Ainsi que je crois vous l’avoir marqué, j’avais déjà des soupçons sur ce qui devait faire le sujet de cette confidence; et craignant que cette conversation, que je prévoyais devoir être longue et triste, ne nuisît peut-être à l’état de notre malheureuse amie, je m’y refusai d’abord, sous prétexte qu’elle avait besoin de repos, mais elle insista et je me rendis à ses instances. Dès que nous fûmes seules, elle m’apprit tout ce que déjà vous avez su d’elle et que par cette raison je ne vous répéterai point.

Enfin, en me parlant de la façon cruelle dont elle avait été sacrifiée, elle ajouta: «Je me croyais bien sûre d’en mourir et j’en avais le courage; mais de survivre à mon malheur et à ma honte, c’est ce qui m’est impossible.» Je tentai de combattre ce découragement, ou plutôt ce désespoir, avec les armes de la religion jusqu’alors si puissantes sur elle, mais je sentis bientôt que je n’avais pas assez de force pour ces fonctions augustes et je m’en tins à lui proposer d’appeler le Père Anselme, que je sais avoir toute sa confiance. Elle y consentit et parut même le désirer beaucoup. On l’envoya chercher en effet, et il vint sur-le-champ.

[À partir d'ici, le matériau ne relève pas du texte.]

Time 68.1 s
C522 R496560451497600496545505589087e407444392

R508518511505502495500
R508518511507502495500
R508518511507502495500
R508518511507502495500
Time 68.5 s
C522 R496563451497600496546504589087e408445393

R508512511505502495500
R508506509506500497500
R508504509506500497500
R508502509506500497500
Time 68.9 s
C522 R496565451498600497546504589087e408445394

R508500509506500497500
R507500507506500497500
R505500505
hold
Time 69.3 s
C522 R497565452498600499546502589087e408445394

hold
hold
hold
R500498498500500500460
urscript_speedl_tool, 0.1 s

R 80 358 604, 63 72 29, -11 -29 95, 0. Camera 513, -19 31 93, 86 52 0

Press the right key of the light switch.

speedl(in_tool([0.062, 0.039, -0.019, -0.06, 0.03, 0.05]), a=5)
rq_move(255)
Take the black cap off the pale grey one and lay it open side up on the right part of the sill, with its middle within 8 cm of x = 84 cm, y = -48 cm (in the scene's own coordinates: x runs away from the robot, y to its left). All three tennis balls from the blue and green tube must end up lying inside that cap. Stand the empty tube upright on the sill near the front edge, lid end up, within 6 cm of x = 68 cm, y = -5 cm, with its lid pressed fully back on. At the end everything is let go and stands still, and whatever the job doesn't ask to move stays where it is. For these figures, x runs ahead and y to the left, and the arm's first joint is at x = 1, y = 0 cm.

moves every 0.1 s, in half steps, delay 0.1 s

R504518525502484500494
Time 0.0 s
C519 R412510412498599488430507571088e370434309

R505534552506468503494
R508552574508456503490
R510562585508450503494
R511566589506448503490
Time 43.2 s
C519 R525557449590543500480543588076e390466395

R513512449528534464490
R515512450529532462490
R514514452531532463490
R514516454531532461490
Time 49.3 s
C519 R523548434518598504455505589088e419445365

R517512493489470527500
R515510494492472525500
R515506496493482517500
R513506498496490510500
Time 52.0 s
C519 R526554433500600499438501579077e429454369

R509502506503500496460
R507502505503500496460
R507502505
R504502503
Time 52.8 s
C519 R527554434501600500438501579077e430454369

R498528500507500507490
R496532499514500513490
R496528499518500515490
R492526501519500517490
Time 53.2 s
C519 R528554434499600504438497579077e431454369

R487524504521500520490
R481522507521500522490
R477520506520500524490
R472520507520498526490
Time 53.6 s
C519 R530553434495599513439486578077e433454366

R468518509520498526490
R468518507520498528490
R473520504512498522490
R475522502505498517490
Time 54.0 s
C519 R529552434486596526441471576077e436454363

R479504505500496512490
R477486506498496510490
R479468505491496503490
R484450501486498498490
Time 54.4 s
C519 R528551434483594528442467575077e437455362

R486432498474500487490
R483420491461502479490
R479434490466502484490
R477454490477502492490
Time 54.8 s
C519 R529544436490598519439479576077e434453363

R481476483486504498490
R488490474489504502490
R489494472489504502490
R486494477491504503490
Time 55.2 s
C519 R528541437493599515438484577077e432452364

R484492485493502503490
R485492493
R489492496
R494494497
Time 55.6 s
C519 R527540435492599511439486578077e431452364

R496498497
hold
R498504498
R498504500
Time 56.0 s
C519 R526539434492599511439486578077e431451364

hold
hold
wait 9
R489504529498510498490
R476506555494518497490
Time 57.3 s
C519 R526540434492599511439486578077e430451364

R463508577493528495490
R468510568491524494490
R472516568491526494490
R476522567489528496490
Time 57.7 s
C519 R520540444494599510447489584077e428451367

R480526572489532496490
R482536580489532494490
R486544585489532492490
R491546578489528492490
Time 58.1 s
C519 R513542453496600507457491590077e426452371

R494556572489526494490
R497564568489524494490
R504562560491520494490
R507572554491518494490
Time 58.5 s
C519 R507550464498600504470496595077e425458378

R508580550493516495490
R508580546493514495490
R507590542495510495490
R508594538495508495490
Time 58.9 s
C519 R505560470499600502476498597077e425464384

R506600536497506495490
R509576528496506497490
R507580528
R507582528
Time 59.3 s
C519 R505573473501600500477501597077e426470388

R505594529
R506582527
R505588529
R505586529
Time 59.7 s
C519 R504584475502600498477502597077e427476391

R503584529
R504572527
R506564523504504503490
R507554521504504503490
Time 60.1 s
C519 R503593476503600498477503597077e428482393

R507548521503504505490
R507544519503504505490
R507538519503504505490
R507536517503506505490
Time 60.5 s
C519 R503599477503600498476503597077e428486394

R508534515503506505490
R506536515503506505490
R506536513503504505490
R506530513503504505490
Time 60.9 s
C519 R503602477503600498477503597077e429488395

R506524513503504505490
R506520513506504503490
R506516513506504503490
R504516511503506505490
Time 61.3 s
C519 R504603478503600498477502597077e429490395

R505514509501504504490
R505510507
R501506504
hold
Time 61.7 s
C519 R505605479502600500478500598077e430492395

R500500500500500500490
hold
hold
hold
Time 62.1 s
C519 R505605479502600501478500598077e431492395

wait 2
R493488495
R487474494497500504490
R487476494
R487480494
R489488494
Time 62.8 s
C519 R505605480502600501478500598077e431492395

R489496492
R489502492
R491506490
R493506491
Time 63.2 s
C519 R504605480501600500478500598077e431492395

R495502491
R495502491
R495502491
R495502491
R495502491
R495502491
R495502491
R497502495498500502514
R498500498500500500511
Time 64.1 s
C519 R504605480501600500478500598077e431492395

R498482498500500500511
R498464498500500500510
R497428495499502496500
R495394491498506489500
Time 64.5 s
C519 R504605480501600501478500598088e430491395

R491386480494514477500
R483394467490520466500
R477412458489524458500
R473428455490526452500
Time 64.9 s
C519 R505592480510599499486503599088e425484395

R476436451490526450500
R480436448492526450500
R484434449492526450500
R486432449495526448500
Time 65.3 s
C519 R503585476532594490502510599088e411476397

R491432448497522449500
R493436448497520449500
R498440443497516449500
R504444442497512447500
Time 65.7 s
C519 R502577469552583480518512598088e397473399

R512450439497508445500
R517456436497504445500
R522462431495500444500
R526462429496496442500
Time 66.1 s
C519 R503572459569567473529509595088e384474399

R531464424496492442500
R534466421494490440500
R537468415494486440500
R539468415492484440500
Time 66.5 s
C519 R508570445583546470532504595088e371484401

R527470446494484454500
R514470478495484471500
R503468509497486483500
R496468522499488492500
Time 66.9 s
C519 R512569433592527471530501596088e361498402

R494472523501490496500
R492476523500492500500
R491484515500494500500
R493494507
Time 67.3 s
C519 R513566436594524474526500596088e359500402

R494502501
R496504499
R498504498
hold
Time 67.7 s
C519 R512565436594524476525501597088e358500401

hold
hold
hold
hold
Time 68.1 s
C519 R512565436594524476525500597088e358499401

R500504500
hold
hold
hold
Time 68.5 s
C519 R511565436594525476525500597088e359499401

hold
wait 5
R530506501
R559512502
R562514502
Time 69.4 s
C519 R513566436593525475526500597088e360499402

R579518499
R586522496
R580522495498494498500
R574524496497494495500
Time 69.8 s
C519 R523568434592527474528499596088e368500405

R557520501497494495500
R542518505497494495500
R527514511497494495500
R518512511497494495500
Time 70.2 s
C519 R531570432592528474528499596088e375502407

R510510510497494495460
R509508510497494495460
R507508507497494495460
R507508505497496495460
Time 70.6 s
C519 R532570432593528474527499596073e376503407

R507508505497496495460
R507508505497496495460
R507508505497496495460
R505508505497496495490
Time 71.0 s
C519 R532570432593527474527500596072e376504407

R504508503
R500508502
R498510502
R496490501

Il resta fort longtemps avec la malade et dit en sortant que si les médecins en jugeaient comme lui, il croyait qu’on pouvait différer la cérémonie des sacrements, qu’il reviendrait le lendemain.

Il était environ trois heures après midi, et jusqu’à cinq, notre amie fut assez tranquille, en sorte que nous avions tous repris de l’espoir. Par malheur, on apporta alors une lettre pour elle. Quand on voulut la lui remettre, elle répondit d’abord n’en vouloir recevoir aucune et personne n’insista. Mais de ce moment, elle parut plus agitée. Bientôt après, elle demanda d’où venait cette lettre; elle n’était pas timbrée; qui l’avait apportée? on l’ignorait; de quelle part on l’avait remise? on ne l’avait pas dit aux tourières. Ensuite elle garda quelque temps le silence; après quoi elle recommença à parler, mais ses propos sans suite nous apprirent seulement que le délire était revenu.

Cependant il y eut un intervalle tranquille, jusqu’à ce qu’enfin elle demanda qu’on lui remît la lettre qu’on avait apportée pour elle. Dès qu’elle eut jeté les yeux dessus, elle s’écria: «De lui! grand Dieu!» et puis d’une voix forte, mais oppressée: «Reprenez-la, reprenez-la». Elle fit sur-le-champ fermer les rideaux de son lit et défendit que personne approchât; mais presque aussitôt nous fûmes bien obligées de revenir auprès d’elle. Le transport avait repris plus violent que jamais, et il s’y était joint des convulsions vraiment effrayantes. Ces accidents n’ont plus cessé de la soirée, et le bulletin de ce matin m’apprend que la nuit n’a pas été moins orageuse. Enfin, son état est tel, que je m’étonne qu’elle n’y ait pas déjà succombé, et je ne vous cache pas qu’il ne me reste que bien peu d’espoir.

Je suppose que cette malheureuse lettre est de M. de Valmont; mais que peut-il encore oser lui dire? Pardon, ma chère amie, je m’interdis toute réflexion; mais il est bien cruel de voir périr si malheureusement une femme jusqu’alors si heureuse et si digne de l’être.

Paris, ce 2 décembre 17**.


LETTRE CL

Le Chevalier DANCENY à la Marquise de MERTEUIL.

En attendant le bonheur de te voir, je me livre, ma tendre amie, au plaisir de t’écrire, et c’est en m’occupant de toi que je charme le regret d’en être éloigné. Te tracer mes sentiments, me rappeler les tiens est pour mon cœur une vraie jouissance, et c’est par elle que le temps même des privations m’offre encore mille biens précieux à mon amour. Cependant, s’il faut t’en croire, je n’obtiendrai point de réponse de toi: cette lettre même sera la dernière et nous nous priverons d’un commerce qui, selon toi, est dangereux et dont nous n’avons pas besoin. Sûrement je t’en croirai si tu persistes, car que peux-tu vouloir, que par cette raison même je ne le veuille aussi? Mais avant de te décider entièrement, ne permettras-tu pas que nous en causions ensemble?